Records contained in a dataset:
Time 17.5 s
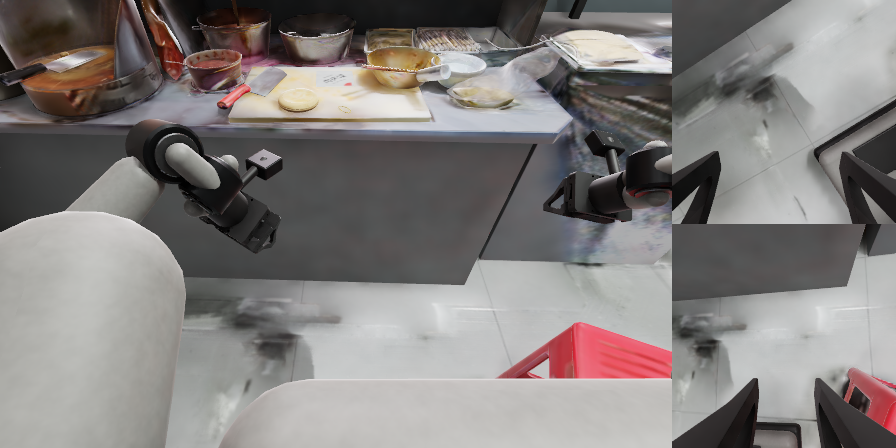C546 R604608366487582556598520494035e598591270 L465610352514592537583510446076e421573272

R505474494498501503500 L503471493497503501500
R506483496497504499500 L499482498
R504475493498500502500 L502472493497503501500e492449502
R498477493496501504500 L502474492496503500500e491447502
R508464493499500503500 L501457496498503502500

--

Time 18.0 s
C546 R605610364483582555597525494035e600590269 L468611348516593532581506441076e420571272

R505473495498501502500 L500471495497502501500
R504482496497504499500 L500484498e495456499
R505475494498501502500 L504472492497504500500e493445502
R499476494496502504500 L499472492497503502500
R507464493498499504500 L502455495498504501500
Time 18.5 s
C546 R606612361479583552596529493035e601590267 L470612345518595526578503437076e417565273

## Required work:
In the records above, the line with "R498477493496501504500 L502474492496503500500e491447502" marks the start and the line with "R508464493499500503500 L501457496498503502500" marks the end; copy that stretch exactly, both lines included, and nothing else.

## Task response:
R498477493496501504500 L502474492496503500500e491447502
R508464493499500503500 L501457496498503502500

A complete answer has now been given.